SUMMARY OF THE INVENTION

[0022] An object of the present invention is to coat liquid precursors of low viscosity onto large area rigid substrates with excellent uniformity and near complete utilization of the coating precursor so as to reduce waste.

[0023] A further object of the present invention is to apply in a regular, controlled manner thin coatings of low viscosity liquids onto substrates.

[0024] Still a further object of the present invention is to provide a liquid film die in which all fluid flow paths within that die have substantially equal fluid path geometries.

[0025] Yet another object of the present invention is to provide an improved liquid film die of the type used in slot coaters.

[0026] An object of the present invention is to provide a liquid film die having a body which includes a slot, fluid inlet orifice, fluid outlet orifices communicating with the slot, and fluid passages leading from the fluid inlet orifice through the body to the fluid outlet orifices.

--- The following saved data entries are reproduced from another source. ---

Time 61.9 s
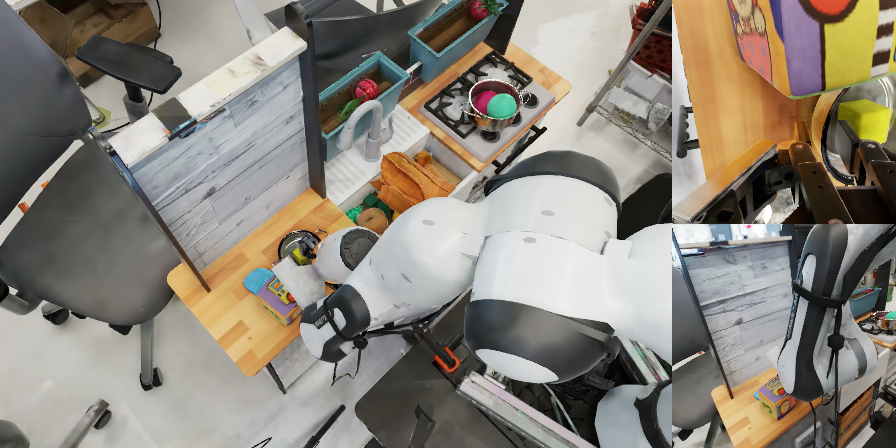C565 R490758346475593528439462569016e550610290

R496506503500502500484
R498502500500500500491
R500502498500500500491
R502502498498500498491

The passages define fluid paths, and each fluid path has a fluid path geometry and leads from the fluid inlet orifice to an associated fluid outlet orifice. All of the fluid path geometries of the fluid paths are substantially equal.

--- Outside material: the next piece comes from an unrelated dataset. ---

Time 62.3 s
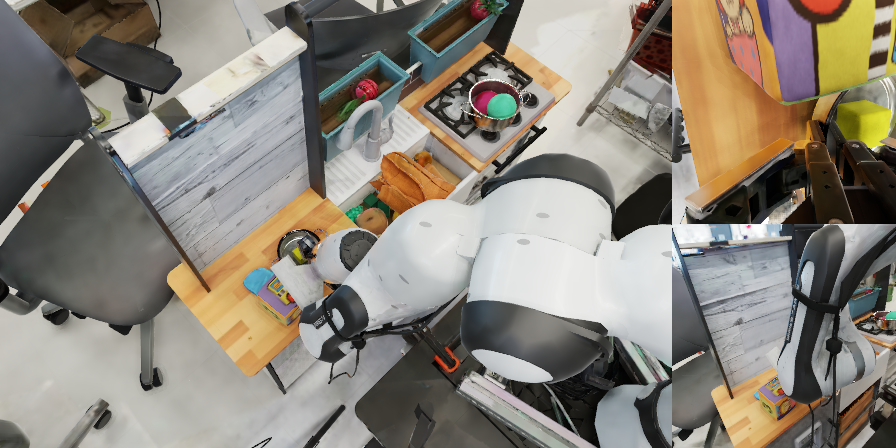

[0027] Another object of this invention is to provide a liquid film die which has a first member that includes a recess, a fluid inlet orifice, fluid outlet openings communicating with the recess, and fluid channels leading from the fluid inlet orifice to the fluid outlet openings. A second member is joined to the first member so that the fluid channels define fluid paths, and each fluid path has a fluid path geometry and leads from the fluid inlet orifice to an associated fluid outlet opening. All of the fluid path geometries of the fluid paths are substantially equal, and when the first and second members are joined, they define a slot and fluid orifices.

[0028] Another object of this invention is to provide a liquid film die that includes a first member having a fluid inlet orifice, plural fluid outlet openings, and plural fluid channels leading from the fluid inlet orifice to the fluid outlet openings. A second member is joined to the first member so that the fluid channels define fluid paths thereby, each fluid path having a fluid path geometry and leading from the fluid inlet orifice to an associated fluid outlet opening. All of the fluid path geometries are substantially equal, and when the first and second members are joined, they define plural fluid orifices.

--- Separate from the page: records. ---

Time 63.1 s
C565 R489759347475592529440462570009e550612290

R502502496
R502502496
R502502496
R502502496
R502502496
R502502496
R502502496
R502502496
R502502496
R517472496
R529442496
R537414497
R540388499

[0029] Still another object of the invention is the provision of a liquid film die made from a first member having a first recess, a fluid inlet orifice, first fluid outlet openings communicating with the first recess, and first fluid channels leading from the fluid inlet orifice to the first fluid outlet openings. The die also includes a second member having a second recess, second fluid outlet openings communicating with the second recess, and second fluid channels leading from the second fluid inlet orifice to the second fluid outlet openings. The second member is joined to the first member in a manner such that the first and second recesses, first and second fluid outlet openings, and first and second fluid channels all are in registry with one another, thereby defining fluid paths. Each fluid path has a fluid path geometry and leads from the first fluid inlet opening, to associated first and second fluid outlet openings, which are in registry, and provides for fluid communication therebetween. All of the fluid path geometries are substantially equal. When the first and second members are joined, the recesses define a slot, and the openings define fluid orifices.

[0030] In addition, the instant invention pertains to a liquid film die, which includes a first member with a fluid inlet orifice, plural first fluid outlet openings, plural first fluid channels leading from the fluid inlet orifice to the first fluid outlet openings, and a second member that has plural second fluid outlet openings, and plural second fluid channels leading from a point to the second fluid outlet openings. The second member is joined to the first member in a manner such that the first and second fluid outlet openings and first and second fluid channels all are in registry and thereby define a plurality of fluid paths. The fluid paths are in registry, and each fluid path has a fluid path geometry which leads from the fluid inlet orifice to associated first and second fluid outlet openings, which openings are in registry so as to define a plurality of fluid orifices, thus providing for fluid communication therebetween. All of the fluid path geometries are substantially equal.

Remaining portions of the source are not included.